Il suo ultimo periodo fu segnato da un ritorno alle origini. Con i Napoli Centrale aveva celebrato nel 2023 i cinquant’anni di carriera con un tour che aveva toccato teatri e piazze di tutta Italia. Ogni tappa era una dichiarazione d’amore a Napoli, alla musica, alla vita. La voce si era fatta più roca, il passo più lento, ma lo sguardo restava lo stesso: fiero, ironico, combattivo.

La sua morte lascia un vuoto profondo. Non solo per ciò che rappresentava come artista, ma per il suo ruolo di testimone: uno dei pochi ad aver raccontato con sincerità le contraddizioni del Sud senza retorica né vittimismo. Per Napoli, James Senese era più di un musicista. Era un simbolo, un fratello, una voce collettiva. Il suo sax aveva raccontato la fatica di chi vive ai margini e il sogno di chi non smette di crederci.

In un’intervista recente aveva detto che la musica, per lui, era “una forma di resistenza”. Lo è stata fino alla fine. Ha trasformato la discriminazione in arte, il dolore in energia, la solitudine in melodia.

Con la sua scomparsa si chiude un capitolo irripetibile del Neapolitan Power, quel movimento che aveva unito jazz e identità, funk e dialetto, portando Napoli al centro della musica italiana.
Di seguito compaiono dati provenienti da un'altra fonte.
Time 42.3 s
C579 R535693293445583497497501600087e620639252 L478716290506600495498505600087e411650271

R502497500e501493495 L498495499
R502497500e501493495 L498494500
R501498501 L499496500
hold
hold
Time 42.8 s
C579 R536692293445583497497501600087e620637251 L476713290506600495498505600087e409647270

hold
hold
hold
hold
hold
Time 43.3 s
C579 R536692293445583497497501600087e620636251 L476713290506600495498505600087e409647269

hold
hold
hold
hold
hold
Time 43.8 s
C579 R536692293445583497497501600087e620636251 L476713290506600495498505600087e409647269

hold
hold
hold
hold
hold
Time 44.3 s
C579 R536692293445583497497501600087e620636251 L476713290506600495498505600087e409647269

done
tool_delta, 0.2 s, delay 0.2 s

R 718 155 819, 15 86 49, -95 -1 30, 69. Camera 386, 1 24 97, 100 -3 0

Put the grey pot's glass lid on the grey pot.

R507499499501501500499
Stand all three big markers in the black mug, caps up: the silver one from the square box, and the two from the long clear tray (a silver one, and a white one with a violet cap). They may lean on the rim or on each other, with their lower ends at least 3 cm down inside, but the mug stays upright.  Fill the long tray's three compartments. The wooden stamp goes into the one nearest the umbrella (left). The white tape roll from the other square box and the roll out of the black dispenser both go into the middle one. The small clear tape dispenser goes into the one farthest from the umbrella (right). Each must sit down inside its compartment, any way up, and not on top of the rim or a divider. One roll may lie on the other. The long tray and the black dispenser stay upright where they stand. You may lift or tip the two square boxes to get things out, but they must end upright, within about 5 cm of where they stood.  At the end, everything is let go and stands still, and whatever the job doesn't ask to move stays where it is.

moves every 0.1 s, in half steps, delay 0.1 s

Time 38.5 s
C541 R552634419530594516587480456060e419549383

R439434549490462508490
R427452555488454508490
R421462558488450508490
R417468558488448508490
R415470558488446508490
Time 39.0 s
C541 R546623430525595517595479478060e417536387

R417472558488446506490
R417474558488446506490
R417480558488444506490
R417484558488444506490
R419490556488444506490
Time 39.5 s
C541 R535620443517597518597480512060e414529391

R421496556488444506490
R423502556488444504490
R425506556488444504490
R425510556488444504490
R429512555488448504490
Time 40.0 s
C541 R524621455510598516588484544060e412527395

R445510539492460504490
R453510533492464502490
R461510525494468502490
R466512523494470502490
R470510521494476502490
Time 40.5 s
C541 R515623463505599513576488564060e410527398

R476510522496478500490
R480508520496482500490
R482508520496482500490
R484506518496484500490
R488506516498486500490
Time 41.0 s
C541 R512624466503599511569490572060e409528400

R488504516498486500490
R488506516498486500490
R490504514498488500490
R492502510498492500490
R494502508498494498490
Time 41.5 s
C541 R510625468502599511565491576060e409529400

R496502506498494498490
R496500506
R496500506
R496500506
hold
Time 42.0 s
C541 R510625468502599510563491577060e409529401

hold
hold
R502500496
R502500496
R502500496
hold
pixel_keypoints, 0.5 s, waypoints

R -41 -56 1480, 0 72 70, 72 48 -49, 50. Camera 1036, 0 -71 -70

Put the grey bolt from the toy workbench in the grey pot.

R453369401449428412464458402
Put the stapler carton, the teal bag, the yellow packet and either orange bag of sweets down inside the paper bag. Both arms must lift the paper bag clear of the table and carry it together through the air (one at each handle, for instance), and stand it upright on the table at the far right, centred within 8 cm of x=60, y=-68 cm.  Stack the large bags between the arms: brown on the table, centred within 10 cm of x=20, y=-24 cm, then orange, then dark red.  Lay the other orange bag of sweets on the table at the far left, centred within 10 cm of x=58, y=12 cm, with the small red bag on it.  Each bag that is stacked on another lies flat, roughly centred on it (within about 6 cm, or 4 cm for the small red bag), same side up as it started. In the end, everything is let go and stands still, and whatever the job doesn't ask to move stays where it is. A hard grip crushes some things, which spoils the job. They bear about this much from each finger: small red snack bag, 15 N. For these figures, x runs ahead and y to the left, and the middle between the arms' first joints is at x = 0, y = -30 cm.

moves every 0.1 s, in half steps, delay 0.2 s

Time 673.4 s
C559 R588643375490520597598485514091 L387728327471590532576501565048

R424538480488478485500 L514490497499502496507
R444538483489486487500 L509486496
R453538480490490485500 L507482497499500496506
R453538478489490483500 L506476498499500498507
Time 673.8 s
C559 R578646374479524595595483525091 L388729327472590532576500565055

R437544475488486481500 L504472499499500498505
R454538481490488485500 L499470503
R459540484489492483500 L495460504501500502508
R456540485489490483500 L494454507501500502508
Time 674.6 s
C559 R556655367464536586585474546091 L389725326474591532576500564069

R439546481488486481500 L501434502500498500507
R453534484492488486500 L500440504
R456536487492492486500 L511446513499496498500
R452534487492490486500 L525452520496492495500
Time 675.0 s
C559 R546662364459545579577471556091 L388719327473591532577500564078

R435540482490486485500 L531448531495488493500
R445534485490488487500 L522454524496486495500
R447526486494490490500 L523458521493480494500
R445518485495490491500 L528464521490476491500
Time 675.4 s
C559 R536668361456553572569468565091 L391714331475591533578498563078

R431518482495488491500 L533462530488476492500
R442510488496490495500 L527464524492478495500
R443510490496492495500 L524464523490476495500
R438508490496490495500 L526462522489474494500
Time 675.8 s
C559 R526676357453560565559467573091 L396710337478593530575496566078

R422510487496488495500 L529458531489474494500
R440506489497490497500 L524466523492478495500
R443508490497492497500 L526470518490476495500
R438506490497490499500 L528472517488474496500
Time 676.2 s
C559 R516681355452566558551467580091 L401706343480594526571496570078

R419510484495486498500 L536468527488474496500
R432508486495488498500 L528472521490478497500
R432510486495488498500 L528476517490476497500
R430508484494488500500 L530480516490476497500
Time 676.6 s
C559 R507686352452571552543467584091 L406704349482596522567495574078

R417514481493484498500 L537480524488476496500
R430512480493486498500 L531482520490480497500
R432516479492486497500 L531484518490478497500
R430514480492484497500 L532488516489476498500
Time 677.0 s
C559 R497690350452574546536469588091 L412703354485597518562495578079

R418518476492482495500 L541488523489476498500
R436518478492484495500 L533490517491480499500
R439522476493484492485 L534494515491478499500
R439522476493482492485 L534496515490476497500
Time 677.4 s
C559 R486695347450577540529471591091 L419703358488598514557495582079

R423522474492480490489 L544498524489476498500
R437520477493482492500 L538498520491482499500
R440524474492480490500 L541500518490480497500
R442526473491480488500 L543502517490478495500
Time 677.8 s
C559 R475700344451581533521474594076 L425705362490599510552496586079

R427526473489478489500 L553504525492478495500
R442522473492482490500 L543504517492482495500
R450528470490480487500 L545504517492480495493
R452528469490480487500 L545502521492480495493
Ma la sua eredità resta: nei solchi dei vinili, nei cuori dei musicisti più giovani, nei suoni che continuano a salire dalle strade della città.

James Senese se n’è andato così come ha vissuto: in silenzio, ma con la forza di una nota lunga, che non si spegne. Il suo sax continuerà a parlare, come una voce che non ha bisogno di parole.